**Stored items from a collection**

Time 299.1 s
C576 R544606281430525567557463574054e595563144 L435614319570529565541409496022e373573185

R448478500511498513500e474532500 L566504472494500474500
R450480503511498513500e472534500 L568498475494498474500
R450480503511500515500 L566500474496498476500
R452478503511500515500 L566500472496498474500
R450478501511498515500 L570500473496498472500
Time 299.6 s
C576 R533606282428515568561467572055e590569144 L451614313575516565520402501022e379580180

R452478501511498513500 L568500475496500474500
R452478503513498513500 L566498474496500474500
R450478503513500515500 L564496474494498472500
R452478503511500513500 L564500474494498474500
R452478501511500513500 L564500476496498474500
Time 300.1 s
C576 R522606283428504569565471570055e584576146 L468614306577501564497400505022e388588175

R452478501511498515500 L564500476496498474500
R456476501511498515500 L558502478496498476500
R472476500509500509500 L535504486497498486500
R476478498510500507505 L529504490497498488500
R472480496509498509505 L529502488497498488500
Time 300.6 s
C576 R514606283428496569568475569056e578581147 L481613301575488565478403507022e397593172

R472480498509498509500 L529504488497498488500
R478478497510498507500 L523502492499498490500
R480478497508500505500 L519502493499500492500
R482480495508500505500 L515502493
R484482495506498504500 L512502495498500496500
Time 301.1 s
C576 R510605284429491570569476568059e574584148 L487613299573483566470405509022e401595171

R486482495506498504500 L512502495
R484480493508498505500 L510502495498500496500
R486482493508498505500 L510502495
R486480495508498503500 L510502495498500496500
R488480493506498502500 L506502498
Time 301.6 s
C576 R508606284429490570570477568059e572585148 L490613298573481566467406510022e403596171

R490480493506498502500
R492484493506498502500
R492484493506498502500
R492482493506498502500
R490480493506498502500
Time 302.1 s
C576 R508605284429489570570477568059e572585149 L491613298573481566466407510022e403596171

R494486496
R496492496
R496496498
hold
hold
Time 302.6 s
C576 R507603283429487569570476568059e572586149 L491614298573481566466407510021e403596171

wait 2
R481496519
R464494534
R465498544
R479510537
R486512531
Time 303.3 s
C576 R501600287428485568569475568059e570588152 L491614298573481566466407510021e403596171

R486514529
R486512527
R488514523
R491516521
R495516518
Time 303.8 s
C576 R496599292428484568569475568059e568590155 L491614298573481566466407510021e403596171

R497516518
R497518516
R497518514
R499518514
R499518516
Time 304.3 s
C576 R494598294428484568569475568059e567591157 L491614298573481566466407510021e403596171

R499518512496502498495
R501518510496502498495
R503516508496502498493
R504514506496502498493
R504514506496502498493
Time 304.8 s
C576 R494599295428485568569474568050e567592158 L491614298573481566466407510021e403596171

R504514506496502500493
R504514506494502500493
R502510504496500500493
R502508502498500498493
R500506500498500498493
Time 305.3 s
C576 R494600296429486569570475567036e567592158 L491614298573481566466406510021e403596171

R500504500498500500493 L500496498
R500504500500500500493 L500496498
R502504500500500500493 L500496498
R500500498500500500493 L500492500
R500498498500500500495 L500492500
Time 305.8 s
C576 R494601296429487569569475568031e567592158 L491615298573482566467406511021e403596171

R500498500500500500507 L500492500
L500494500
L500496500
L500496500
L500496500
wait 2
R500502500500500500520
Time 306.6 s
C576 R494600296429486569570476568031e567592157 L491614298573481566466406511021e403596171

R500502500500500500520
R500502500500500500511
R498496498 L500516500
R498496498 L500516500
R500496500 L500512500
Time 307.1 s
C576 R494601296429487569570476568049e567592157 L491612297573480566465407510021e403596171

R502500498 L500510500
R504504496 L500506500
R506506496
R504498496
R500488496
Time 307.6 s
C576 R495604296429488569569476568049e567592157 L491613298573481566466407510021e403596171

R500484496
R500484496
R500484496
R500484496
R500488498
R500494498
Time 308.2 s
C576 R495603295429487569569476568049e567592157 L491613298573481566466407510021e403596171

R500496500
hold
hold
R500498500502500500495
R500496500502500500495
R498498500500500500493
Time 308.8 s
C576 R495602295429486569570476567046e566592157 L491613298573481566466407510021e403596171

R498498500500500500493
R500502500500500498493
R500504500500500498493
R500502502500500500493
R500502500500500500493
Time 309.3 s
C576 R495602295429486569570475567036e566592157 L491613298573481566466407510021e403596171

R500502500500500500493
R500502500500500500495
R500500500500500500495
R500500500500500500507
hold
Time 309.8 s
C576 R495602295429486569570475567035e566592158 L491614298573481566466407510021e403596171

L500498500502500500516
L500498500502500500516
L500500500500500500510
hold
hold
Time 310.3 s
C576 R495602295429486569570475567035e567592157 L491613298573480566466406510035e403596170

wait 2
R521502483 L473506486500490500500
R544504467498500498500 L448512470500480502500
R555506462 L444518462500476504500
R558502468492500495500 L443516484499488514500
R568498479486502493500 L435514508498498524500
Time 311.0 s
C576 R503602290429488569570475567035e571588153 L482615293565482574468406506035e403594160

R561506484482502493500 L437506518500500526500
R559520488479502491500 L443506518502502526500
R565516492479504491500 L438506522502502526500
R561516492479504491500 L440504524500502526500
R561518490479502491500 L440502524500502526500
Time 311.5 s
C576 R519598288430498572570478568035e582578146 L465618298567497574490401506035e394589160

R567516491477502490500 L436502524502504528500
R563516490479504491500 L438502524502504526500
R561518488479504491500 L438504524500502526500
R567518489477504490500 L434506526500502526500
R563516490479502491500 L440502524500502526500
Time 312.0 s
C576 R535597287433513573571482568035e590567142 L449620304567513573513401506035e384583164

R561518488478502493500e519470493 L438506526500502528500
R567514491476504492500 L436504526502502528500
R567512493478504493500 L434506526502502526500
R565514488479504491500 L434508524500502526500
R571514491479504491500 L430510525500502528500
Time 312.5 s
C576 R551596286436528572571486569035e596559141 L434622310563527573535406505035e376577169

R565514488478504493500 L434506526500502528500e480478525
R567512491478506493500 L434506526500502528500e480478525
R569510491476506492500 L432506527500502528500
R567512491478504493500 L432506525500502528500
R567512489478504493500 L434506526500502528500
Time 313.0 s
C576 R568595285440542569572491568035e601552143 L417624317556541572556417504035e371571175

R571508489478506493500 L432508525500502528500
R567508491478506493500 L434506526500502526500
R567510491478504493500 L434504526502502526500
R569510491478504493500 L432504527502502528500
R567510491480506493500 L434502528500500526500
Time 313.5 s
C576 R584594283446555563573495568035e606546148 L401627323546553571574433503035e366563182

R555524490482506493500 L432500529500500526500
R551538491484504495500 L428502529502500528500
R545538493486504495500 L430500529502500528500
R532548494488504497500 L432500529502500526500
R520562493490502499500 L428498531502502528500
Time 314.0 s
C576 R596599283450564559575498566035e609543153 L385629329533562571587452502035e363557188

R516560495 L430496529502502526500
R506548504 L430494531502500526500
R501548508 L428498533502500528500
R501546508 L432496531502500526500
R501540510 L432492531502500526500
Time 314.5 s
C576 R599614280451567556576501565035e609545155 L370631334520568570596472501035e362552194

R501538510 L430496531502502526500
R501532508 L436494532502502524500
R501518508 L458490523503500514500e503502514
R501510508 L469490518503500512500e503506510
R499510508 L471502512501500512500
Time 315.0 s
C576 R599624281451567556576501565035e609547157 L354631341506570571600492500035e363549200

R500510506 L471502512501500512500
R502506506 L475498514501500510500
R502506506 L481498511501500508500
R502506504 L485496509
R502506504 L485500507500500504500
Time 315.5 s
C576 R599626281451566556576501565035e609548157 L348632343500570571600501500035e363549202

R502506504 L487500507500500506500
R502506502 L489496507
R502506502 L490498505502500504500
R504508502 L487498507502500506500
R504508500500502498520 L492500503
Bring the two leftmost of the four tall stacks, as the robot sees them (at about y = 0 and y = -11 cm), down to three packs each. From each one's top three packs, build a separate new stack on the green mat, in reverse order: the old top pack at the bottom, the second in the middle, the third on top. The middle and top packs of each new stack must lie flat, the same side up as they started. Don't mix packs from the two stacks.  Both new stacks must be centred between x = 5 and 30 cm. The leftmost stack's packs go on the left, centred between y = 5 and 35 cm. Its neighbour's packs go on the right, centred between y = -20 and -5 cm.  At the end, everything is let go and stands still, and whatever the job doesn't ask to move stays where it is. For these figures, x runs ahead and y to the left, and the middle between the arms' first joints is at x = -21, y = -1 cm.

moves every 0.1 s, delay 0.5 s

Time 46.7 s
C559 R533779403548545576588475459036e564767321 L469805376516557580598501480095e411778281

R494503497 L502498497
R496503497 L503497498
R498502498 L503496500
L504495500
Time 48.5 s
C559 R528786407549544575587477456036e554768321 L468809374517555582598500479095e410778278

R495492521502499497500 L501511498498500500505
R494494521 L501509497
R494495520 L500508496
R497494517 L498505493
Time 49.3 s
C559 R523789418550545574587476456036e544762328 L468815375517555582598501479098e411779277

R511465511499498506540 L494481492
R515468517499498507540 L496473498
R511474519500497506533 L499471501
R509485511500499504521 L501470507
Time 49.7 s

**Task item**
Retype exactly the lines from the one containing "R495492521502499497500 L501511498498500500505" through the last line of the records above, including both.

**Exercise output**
R495492521502499497500 L501511498498500500505
R494494521 L501509497
R494495520 L500508496
R497494517 L498505493
Time 49.3 s
C559 R523789418550545574587476456036e544762328 L468815375517555582598501479098e411779277

R511465511499498506540 L494481492
R515468517499498507540 L496473498
R511474519500497506533 L499471501
R509485511500499504521 L501470507
Time 49.7 s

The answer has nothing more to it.